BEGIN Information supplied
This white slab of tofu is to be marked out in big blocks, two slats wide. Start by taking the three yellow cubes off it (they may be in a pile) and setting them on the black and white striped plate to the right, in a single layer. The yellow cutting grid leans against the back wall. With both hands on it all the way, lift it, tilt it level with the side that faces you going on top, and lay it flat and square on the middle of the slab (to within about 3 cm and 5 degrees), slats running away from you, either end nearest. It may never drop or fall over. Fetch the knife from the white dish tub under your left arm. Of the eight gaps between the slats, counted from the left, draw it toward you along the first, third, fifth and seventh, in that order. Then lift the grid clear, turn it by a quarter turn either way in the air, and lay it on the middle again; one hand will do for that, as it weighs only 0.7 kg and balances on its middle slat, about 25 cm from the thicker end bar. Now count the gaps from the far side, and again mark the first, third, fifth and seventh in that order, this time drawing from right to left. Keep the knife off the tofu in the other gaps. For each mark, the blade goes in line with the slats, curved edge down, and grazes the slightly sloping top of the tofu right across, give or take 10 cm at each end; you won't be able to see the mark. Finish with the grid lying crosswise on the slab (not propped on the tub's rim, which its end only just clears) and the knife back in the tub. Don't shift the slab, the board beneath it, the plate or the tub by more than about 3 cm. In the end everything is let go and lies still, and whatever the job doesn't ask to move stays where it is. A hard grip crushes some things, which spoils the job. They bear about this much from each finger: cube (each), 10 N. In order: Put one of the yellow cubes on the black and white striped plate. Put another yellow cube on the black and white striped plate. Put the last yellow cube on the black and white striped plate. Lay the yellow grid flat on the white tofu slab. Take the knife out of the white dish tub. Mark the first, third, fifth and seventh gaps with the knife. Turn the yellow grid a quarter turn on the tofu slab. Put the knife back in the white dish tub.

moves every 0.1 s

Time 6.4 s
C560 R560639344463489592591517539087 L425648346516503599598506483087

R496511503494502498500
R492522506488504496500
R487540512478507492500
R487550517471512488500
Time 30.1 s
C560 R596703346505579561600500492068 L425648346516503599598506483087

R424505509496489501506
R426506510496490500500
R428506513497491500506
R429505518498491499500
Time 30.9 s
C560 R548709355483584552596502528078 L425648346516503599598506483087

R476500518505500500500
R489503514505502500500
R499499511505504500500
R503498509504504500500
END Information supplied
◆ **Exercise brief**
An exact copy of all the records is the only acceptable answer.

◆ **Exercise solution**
This white slab of tofu is to be marked out in big blocks, two slats wide. Start by taking the three yellow cubes off it (they may be in a pile) and setting them on the black and white striped plate to the right, in a single layer. The yellow cutting grid leans against the back wall. With both hands on it all the way, lift it, tilt it level with the side that faces you going on top, and lay it flat and square on the middle of the slab (to within about 3 cm and 5 degrees), slats running away from you, either end nearest. It may never drop or fall over. Fetch the knife from the white dish tub under your left arm. Of the eight gaps between the slats, counted from the left, draw it toward you along the first, third, fifth and seventh, in that order. Then lift the grid clear, turn it by a quarter turn either way in the air, and lay it on the middle again; one hand will do for that, as it weighs only 0.7 kg and balances on its middle slat, about 25 cm from the thicker end bar. Now count the gaps from the far side, and again mark the first, third, fifth and seventh in that order, this time drawing from right to left. Keep the knife off the tofu in the other gaps. For each mark, the blade goes in line with the slats, curved edge down, and grazes the slightly sloping top of the tofu right across, give or take 10 cm at each end; you won't be able to see the mark. Finish with the grid lying crosswise on the slab (not propped on the tub's rim, which its end only just clears) and the knife back in the tub. Don't shift the slab, the board beneath it, the plate or the tub by more than about 3 cm. In the end everything is let go and lies still, and whatever the job doesn't ask to move stays where it is. A hard grip crushes some things, which spoils the job. They bear about this much from each finger: cube (each), 10 N. In order: Put one of the yellow cubes on the black and white striped plate. Put another yellow cube on the black and white striped plate. Put the last yellow cube on the black and white striped plate. Lay the yellow grid flat on the white tofu slab. Take the knife out of the white dish tub. Mark the first, third, fifth and seventh gaps with the knife. Turn the yellow grid a quarter turn on the tofu slab. Put the knife back in the white dish tub.

moves every 0.1 s

Time 6.4 s
C560 R560639344463489592591517539087 L425648346516503599598506483087

R496511503494502498500
R492522506488504496500
R487540512478507492500
R487550517471512488500
Time 30.1 s
C560 R596703346505579561600500492068 L425648346516503599598506483087

R424505509496489501506
R426506510496490500500
R428506513497491500506
R429505518498491499500
Time 30.9 s
C560 R548709355483584552596502528078 L425648346516503599598506483087

R476500518505500500500
R489503514505502500500
R499499511505504500500
R503498509504504500500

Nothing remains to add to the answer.